At the beginning of 2025, the macroeconomic fundamentals determining housing market demand remained stable. The level of employment in the national economy continued to be historically high, with a growing trend in wages in the private sector that is strong but slower compared to previous years, and an ongoing increase in real wages.
In 2025 Q1, following annual growth of 7 per cent, the number of housing market transactions nationwide exceeded the long-term average, primarily due to the increase in turnover observed in rural areas, which was supported by a wide range of housing programmes and household savings from the government securities market. The heightened investor interest in 2024 Q4 eased in 2025 Q1, with investor participation returning to a balanced level on both the buyer and seller sides of the market, which may have been influenced by a decline in rental yields. At the same time, as a result of limited supply and strong demand, bidding characterised 8.3 per cent of sales on a national average, while in Budapest, an unprecedented 18 per cent of properties were sold above the asking price in Q1.

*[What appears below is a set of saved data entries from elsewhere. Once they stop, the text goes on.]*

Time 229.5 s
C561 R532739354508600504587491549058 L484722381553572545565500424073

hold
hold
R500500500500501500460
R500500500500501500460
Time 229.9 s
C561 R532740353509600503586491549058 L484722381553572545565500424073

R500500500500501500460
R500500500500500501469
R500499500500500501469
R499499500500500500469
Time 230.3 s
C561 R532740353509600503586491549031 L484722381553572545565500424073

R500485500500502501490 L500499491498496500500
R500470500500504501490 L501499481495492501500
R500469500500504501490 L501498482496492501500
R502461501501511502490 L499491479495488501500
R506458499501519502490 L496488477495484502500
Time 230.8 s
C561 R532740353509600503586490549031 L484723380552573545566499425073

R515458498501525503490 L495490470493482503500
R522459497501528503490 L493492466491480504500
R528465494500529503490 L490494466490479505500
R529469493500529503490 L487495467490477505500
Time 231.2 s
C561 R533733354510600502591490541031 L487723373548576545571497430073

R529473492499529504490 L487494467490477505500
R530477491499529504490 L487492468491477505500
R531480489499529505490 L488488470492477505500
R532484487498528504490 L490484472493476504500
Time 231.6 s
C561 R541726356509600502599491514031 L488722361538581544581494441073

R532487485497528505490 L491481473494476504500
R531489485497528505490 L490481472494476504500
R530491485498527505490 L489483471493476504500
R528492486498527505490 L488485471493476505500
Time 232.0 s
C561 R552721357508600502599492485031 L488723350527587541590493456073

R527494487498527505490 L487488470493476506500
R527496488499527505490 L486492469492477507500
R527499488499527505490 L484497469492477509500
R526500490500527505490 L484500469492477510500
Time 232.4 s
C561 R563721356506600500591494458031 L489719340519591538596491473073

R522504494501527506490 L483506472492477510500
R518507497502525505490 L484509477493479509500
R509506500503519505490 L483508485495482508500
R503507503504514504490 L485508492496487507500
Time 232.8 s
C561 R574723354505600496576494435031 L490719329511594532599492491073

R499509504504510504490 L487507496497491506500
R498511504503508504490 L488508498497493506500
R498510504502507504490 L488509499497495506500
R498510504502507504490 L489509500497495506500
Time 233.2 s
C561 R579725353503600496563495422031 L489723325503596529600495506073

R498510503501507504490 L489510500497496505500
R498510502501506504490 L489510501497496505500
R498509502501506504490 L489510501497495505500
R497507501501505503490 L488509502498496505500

In 2024 Q4, housing prices in Hungary rose by 15.1 per cent year on year, which was an outstanding rate even by European Union standards and corresponded to a 10.9 per cent increase in real terms. Based on preliminary data, annual housing price growth reached 15.0 per cent nationwide and 19.2 per cent in Budapest in 2025 Q1, with the latter also recording an extremely high quarterly increase of 8.7 per cent. In 2024 Q4, we estimate that housing prices exceeded the level justified by fundamentals by 14.3 per cent nationwide, halting the steady decline in overvaluation that had been ongoing since early 2023. Overheating on the housing market was indicated by housing prices rising faster than rents, incomes and construction costs throughout 2024. Higher house prices than justified by fundamentals also manifest themselves in poorer housing market accessibility, which, looking ahead, may force buyers using credit to take on higher financial strain. However, the financial stability risk stemming from overheating and a potential housing price correction are mitigated by the fact that mortgage loans outstanding typically have low loan-to-value ratios.
Parallel to the upturn in housing market demand, the volume of housing loans also increased significantly in Q4, by 91 per cent year on year, and in the first two months of 2025, the value of disbursements exceeded HUF 120 billion per month. The number of concluded housing loan contracts grew at a more moderate pace than the volume of loans disbursed, meaning that the upturn in housing loans was mainly attributable to an increase in contract sizes. By February 2025, the average contractual amount of market-based housing loans for the purchase of used homes rose to HUF 20 million, and to HUF 27 million for the purchase or construction of new homes. Based on the Lending Survey, banks reduced spreads on housing loans in 2025 Q1, but looking ahead to the next six months, they plan to tighten price-related conditions in line with the cost of bank funding. Banks expect the upturn in demand for housing loans seen in Q1 to continue. In the case of market-based housing loans, with average APRs stagnating at 6.7 per cent for months, housing affordability with a mortgage has deteriorated due to accelerating housing price dynamics. For families who do not plan to have more children and are therefore not eligible for most housing subsidies, purchasing new or used homes in more expensive areas, such as the capital, with the help of loans, would in most cases mean excessive financial strain.
The 13,300 occupancy permits issued for newly built residential properties in 2024 represent a 29 per cent decline compared to 2023. The last time the number of homes completed was lower than this was in 2016. This means the annual renewal rate of the domestic housing stock was 0.29 per cent, the lowest in Europe. Looking ahead, the modest construction volume is indicated by the fact that building permits were issued for 20,500 new homes in 2024, which was 27 per cent less than in 2023. In 2024 Q4, residential construction costs rose significantly even compared to the EU average, by 5.1 per cent, driven by a 12.8 per cent increase in construction labour costs. In 2025 Q1, banks reported brisk demand for housing loans even under unchanged lending conditions, and looking ahead to the next six months, a high proportion of banks expect demand to pick up further in this segment. At the end of 2025 Q1, 21,600 new condominium flats were under construction nationwide, representing a quarterly increase of 19 per cent. Although more modest than the peak in 2024 Q4, the sale of a significant number of new homes was launched in Budapest in Q1, but strong demand caused the number of vacant new homes available for purchase to fall by 11 per cent year on year in the capital. In the rural new-build market, 1,971 homes made it to the market in 2024 Q4 and 2025 Q1, with the available supply increasing by 7 per cent. The number of new homes sold in Budapest in 2025 Q1 set a new record, exceeding the previous quarter’s outstanding sales by 11 per cent. The average price per square metre of new homes in the capital rose to HUF 1.68 million by the end of 2025 Q1, representing a further acceleration in annual price growth to 14 percent.